In this study, commercial dairies were 4.12 times more likely to test positive than raw milk dairies (p < 0.01). Herd size was a significant variable, where large dairies with greater than 100 cows were 24.3 times more likely to test positive than small dairies with less than 100 cows (p < 0.001). Analysis of these two main effects shows that there is some interaction between dairy type and herd size. The data was stratified by herd size to reassess the odds; among small herd sizes, raw and commercial dairies were equally likely to test positive for C. burnetii, while among large dairies, commercial dairies were nearly 25 times more likely to test positive than raw dairies (p < 0.05). (Figure 1).
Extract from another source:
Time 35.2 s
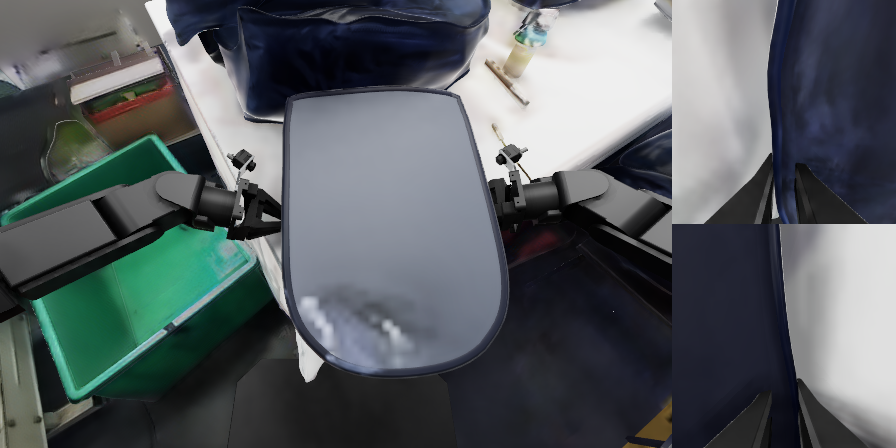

Farm management practices and characteristics were evaluated to determine the effects on prevalence (Figure 2). Farms using cooling fans were 6.7 times more likely to test positive (p < 0.001), farms where milking personnel wore gloves were 3.8 times more likely to test positive (p < 0.01), and farms with somatic cell counts greater than 200,000 cells/mL were 2.5 times more likely to test positive (p < 0.05). The use of forest ripping technique was significantly protective with lower odds of testing positive (p < 0.05). There were no significant findings for facility age or the use of pre-dip technique. The frequency of positive C. burnetii PCR tests were evaluated in the context of housing type (Figure 3) and bedding type (Figure 4) in milking cow, maternity, and dry cow barns. For housing type, free stalls had the high frequency of positive results in all three barns (p < 0.01) and for bedding type, sand bedding had the highest frequency of positive results in all three barns (p < 0.05).
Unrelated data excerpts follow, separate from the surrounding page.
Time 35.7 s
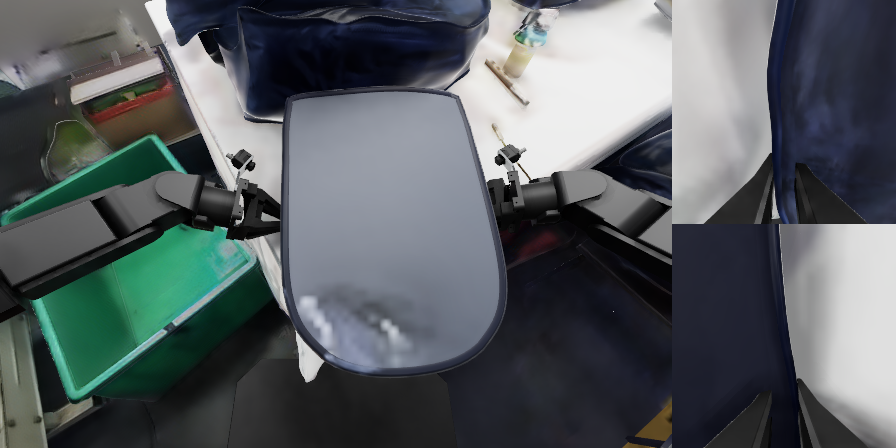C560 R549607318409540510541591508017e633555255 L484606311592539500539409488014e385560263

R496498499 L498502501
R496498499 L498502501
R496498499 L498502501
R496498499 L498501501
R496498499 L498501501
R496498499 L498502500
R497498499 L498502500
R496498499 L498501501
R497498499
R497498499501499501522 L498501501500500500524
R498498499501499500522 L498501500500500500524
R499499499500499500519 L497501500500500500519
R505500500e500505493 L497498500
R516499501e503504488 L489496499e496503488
Lastly, when asked about raw milk consumption habits, all 33 raw milk dairy producers (100%) and 64% of commercial dairy producers said they and/or their family members consumed raw milk from their own farm. When stratified by state, 81% of Connecticut dairy producers, 85% of Massachusetts dairy producers, and 56% of Rhode Island dairy producers said they and/or their family consumed raw milk from their own farm. Results were tabulated by producer type and state and tallied in Table 2. The most cited reasons for consuming raw milk were taste (29%) and convenience (27%). Other reasons include health benefits (23%) and cost (21%). When asked about duration of raw milk consumption, most producers reported consuming raw milk for 40 to 60 years (24%).




Discussion
Given the high prevalence rates of Coxiella burnetii found in BTM samples [12,13], the pathogen is arguably endemic to the United States. This study found a prevalence of 40% in southern New England, with 21% of raw dairy farms testing positive and 53% of commercial dairy farms testing positive. These findings are like previous estimates of C. burnetii in raw milk samples in the United States by Loftis et al. [7]. To our knowledge, this is the first study to analyze the prevalence of C. burnetii in southern New England and compare prevalence rates between raw and commercial dairies. Variations in prevalence could be due to sampling or PCR technique, seasonality, geographic area, pathogen viability, and hygiene practices not evaluated in this study. Additionally, this study only analyzed a single BTM sample for each farm; it is possible that repeated sampling over a longer period would result in a higher incidence of pathogen detection [14].
Commercial dairies were about 4 times more likely to test positive than raw milk dairies in Southern New England. Several commercial dairies had suspect positives, so further analysis of copy numbers and bacterial counts is needed in future studies. Other factors may be of influence too, such as the number of dairy farms by type and herd size. In southern New England, there are approximately 500 commercial milk dairies compared to only about 45 raw milk dairies.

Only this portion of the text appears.